Checklist — Representing a member who faces dismissal for long-term sickness absence


Key issues include:


• Is the member now better? If not, what is their prognosis and when might they be fit for work? Encourage the member to send a strong positive signal that they want to return to work once fit, and to be proactive in suggesting possible return dates and any adjustments to make this possible;


• Is it too early to be considering dismissal?


• Has the employer carried out an appropriate medical investigation, including asking for a report from the member’s GP, or asking the member to visit Occupational Health? If yes, has the employer followed all the medical advice? What about recommendations of the Fit for Work Service?


• What does the member’s past attendance record tell you about the likelihood of a successful return? Can you use this to the member’s advantage?

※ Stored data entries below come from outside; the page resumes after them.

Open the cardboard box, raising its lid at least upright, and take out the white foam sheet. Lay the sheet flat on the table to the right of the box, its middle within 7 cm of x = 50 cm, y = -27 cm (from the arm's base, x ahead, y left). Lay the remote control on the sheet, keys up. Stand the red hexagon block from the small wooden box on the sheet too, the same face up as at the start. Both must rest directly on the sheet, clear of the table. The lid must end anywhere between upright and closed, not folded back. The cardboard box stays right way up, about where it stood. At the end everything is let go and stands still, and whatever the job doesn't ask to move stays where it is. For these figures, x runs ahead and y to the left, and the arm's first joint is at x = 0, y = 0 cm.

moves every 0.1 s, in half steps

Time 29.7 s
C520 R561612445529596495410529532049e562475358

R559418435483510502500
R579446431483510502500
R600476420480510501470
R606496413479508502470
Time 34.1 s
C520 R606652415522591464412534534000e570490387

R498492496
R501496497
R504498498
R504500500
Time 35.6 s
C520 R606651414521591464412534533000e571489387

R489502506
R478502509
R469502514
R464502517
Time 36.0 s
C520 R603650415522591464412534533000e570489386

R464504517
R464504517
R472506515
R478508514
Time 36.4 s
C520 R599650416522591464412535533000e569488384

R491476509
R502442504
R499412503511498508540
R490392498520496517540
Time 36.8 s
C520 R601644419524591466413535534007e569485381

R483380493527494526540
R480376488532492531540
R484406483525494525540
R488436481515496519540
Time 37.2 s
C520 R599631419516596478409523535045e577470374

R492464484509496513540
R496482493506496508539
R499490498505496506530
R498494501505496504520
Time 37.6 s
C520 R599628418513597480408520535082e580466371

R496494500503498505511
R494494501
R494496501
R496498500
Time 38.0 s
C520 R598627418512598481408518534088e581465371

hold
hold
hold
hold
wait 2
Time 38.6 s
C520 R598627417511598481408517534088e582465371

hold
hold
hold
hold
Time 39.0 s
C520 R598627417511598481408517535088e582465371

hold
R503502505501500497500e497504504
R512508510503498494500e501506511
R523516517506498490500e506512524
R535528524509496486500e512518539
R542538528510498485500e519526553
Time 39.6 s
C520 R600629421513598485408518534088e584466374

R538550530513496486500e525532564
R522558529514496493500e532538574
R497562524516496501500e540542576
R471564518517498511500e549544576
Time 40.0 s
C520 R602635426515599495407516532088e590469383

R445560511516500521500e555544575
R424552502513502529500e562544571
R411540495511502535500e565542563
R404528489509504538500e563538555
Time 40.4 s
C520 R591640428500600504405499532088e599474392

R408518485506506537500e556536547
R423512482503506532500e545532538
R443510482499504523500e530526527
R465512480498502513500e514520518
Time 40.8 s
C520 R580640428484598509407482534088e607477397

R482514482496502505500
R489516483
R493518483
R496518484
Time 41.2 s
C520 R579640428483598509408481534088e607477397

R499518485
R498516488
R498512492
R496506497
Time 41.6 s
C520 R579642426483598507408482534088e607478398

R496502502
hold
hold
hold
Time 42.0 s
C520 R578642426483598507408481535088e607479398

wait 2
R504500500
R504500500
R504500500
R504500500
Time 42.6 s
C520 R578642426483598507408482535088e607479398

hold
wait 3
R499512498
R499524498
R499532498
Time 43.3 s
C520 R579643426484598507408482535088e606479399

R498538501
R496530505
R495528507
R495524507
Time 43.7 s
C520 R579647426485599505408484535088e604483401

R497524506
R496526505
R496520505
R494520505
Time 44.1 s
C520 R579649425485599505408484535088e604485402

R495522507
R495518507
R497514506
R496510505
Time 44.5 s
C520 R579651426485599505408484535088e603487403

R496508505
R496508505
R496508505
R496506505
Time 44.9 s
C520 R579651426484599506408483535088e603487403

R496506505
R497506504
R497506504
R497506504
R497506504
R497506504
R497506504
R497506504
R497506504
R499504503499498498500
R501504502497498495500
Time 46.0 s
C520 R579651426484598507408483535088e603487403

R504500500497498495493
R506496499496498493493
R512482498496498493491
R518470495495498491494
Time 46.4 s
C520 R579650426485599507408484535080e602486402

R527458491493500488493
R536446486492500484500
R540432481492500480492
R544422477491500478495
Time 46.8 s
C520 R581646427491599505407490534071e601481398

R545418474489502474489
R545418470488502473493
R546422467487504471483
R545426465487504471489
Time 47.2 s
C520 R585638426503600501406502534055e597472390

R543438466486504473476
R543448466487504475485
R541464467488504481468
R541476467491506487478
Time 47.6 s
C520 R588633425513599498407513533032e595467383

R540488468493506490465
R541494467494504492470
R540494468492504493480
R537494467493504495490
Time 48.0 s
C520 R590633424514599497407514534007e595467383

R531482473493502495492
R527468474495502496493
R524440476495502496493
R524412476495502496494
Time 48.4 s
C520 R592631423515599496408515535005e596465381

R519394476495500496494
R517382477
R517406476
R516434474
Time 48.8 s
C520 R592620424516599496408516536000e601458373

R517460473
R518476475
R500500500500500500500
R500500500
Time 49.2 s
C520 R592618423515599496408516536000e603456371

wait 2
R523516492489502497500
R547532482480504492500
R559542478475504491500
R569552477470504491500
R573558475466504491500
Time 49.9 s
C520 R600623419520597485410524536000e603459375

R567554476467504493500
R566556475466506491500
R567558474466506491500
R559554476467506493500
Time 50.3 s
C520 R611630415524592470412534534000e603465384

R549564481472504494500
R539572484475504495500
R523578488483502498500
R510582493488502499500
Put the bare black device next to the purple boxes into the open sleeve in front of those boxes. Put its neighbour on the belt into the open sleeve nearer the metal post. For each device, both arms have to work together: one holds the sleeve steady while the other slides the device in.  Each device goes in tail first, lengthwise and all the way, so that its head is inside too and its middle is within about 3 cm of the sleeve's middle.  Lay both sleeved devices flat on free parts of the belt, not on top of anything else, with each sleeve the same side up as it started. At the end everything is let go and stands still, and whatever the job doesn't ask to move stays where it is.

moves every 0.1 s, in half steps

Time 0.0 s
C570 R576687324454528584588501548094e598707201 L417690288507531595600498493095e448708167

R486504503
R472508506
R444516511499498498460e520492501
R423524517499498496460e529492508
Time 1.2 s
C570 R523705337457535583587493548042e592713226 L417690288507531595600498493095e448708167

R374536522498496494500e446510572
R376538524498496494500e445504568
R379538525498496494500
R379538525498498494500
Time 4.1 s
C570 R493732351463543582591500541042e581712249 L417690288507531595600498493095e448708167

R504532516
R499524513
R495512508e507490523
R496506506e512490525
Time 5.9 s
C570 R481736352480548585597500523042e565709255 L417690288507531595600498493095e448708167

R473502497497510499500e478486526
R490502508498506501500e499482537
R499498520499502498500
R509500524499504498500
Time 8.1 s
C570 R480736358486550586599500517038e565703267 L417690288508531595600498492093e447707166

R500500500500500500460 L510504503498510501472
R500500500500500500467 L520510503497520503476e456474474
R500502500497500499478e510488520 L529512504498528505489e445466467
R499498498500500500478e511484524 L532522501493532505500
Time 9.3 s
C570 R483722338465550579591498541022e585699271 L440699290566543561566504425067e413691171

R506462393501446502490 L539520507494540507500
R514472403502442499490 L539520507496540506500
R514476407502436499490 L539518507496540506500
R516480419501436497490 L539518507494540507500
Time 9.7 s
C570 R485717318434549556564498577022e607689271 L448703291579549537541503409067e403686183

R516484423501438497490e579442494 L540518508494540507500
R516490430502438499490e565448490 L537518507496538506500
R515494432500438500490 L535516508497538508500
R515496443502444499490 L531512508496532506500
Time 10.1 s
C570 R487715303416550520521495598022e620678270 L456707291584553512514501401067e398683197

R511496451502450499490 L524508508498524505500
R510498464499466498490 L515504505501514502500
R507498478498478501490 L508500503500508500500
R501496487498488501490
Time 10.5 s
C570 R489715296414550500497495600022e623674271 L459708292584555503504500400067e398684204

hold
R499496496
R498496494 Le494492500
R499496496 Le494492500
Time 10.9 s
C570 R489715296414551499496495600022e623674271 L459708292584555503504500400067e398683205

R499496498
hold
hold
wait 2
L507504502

• If the member is fit for some work, has the employer thought properly about possibilities such as a staggered return, alternative duties, temporarily reduced hours, or working from home?


• What evidence is there of a real impact caused by the absence on the employer’s ability to function (as opposed to irritation on the part of colleagues)?


• What about voluntary severance or an early retirement package?


• Is the absence being prolonged due to fear of bullying or harassment? Is redeployment a possibility?


• is the member being discriminated against, for example, due to disability or age? Are there reasonable adjustments that have not yet been made? Have they been properly costed? Has the employer considered the government’s Access to Work scheme? Has the employer signed up to the “Positive about disabled people” , “Two-ticks disability symbol” scheme? Employers should not take advantage of the positive publicity that comes from being associated with the scheme without also living up to its standards;


• Is the employer at all to blame for the member’s medical condition? If so, they should be trying even harder than usual to get the member back to work;


• Is the contractual sick pay exhausted? An employer can dismiss fairly even though sick pay is not exhausted. Even so, this can still be an argument worth making.